NATIONAL -- One of the primary selling points for the Affordable Care Act (Obamacare) was affordable insurance premiums with guaranteed issuance. Guaranteed issuance is great for unhealthy people, but is also seen as having the potential of increasing health care costs.
Lower premiums are enticing to healthy people, but anyone who has to use their insurance knows: total cost = premiums + co-pays + deductibles.
One of the early criticisms of Obamacare was that while the premiums were on average 4 percent lower than similar employer-provided plans, the out-of-pocket costs for bronze-level plans averaged 42 percent higher than pre-reform costs.
Granted, most people purchasing bronze-level plans are healthy, low-risk individuals and families who benefit from lower premiums. Individuals and families with considerable health problems actually wind up saving substantial money by enrolling in gold or platinum-level plans.
But there is no magical crystal ball when it comes to predicting health care needs; health care is mostly bought based on past needs.
Even at that, 85 percent of participants chose bronze or silver-level plans, plans with larger deductibles and co-pays, but with lower premiums.

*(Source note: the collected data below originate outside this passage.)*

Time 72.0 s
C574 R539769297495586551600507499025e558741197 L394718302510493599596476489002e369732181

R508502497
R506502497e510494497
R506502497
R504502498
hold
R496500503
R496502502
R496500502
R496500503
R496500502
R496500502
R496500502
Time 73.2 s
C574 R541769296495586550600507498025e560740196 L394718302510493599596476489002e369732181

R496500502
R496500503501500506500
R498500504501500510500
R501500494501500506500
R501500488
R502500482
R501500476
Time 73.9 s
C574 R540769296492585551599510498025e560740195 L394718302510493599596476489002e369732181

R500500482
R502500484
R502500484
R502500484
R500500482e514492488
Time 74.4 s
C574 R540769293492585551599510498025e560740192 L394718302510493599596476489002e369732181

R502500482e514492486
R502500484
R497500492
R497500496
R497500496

Businesses have followed this lead and have continued to offer more high deductible plans as employer-sponsored health plans -- 18 percent of employer-sponsored health plans have high deductible plans as the only option.
Research, however, shows that the larger deductibles are having a profound effect, mainly in making both doctors and consumers more conscientious of the prices of treatments and medications.

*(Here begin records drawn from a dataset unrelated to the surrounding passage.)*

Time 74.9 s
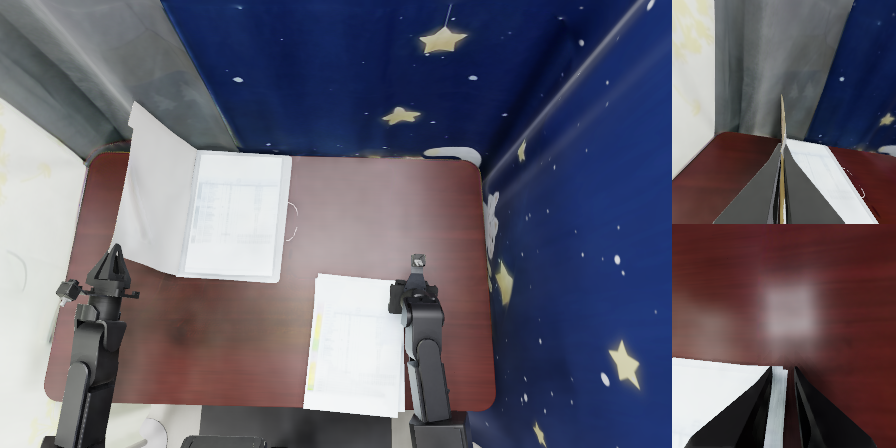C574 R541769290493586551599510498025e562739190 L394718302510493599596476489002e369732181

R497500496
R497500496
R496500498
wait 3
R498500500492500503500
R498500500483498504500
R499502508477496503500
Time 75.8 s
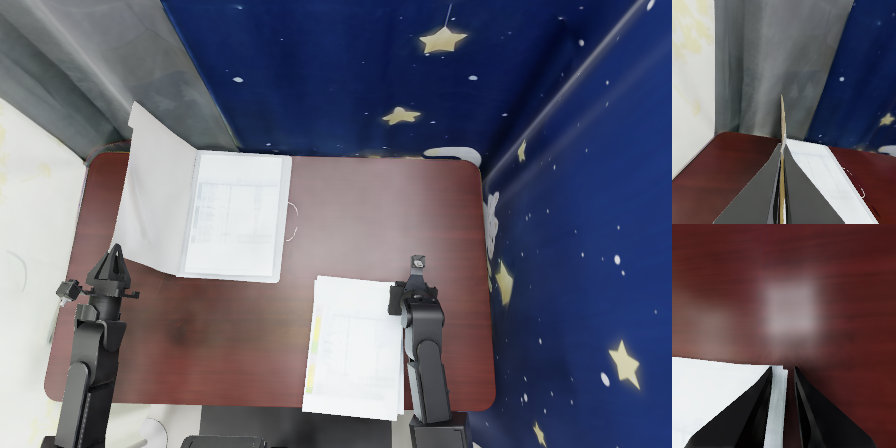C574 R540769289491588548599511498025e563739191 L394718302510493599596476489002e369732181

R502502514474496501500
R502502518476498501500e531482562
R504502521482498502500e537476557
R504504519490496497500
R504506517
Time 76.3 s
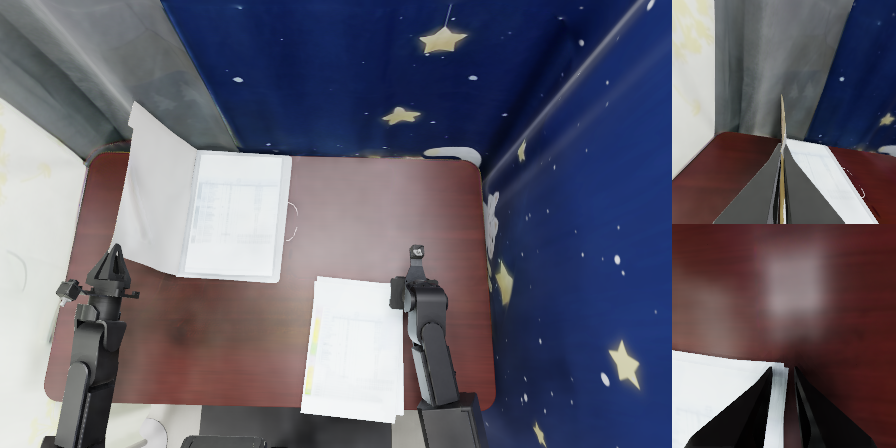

Imagine going to a restaurant with your friends. Right off the bat, a few of your friends are told that they can’t eat there because they don’t have the right contractual agreement. There are no menus with items or prices, and to make matters worse, when you each get the same things, you pay a different price at the end — ranging from nothing to hundreds of dollars.
We would scream if this was how any other industry was run, but we expect and tolerate this from the health care industry. You cannot shop for health care procedures; almost never are you given a price before the service is rendered (or given cheaper options). Even worse, cash prices are set by the insurance contracts so that people paying cash can’t get “too good” of a deal.

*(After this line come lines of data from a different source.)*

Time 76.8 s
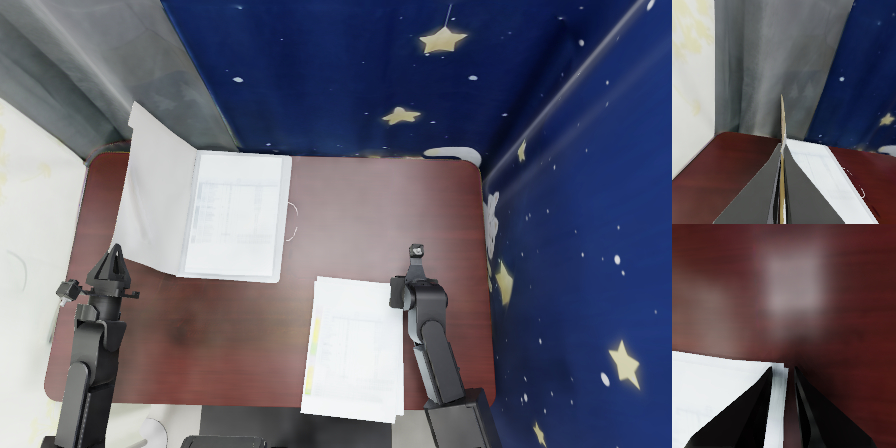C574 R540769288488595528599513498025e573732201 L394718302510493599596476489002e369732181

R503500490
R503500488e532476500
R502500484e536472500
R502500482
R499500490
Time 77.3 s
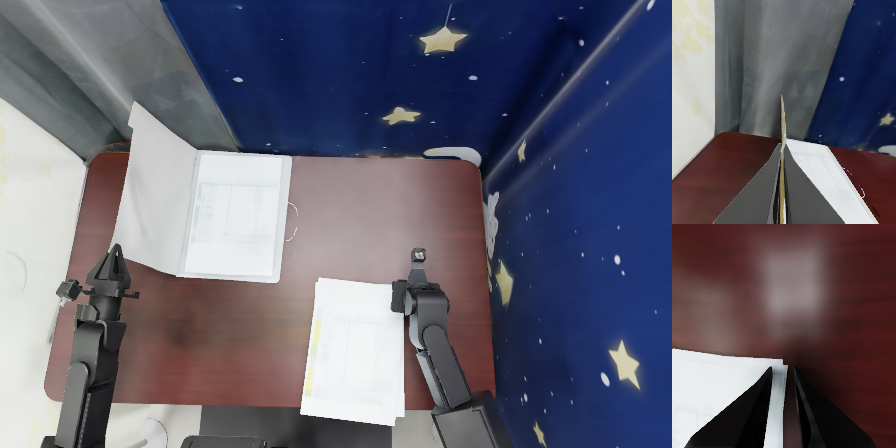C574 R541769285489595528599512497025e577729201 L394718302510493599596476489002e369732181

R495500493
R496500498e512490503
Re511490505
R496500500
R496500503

Try calling around to different clinics asking how much an x-ray will cost you. They will more than likely be unable to tell you (especially if you have insurance) AND they will probably not dispense the service without their own physicians examining you first (instead of relying on orders/records), thereby doubling up on the cost of office visits.
Patients not being able to make informed decisions on the prices of treatment is against every capitalist principle there is. This has been a common theme of medical billing for years — nothing new or created by Obamacare. Patients should be able to seek alternative treatments or providers, or even choose not to accept treatment.
Once patients and doctors start looking at medicine from an economic perspective -- the best care, for the best price -- the health care consumer wins.
Deductibles and Co-pays: Helping Keep Health Care Costs Down?
The Health Research Institute (HRI) issued its outlook report for the health care industry, which is expected to grow 6.8 percent in 2015. While there were multiple inflationary features driving the growth, one of the biggest deflationary features was the new breed of "healthcare price shoppers:"
The prevalence of high-deductible health plans is spawning a new class of healthcare shoppers: price sensitive and willing to consider that less may be more.
When patients are forced into thinking about health care costs, they find ways to get adequate care at cheaper prices. This creates a profound deflationary pressure, measured at 2 percent by the HRI outlook report.When looking for ways to cut health care expenses, medication is often one of the first places to start, with
15 percent of total health care expenses tied up in prescription medications.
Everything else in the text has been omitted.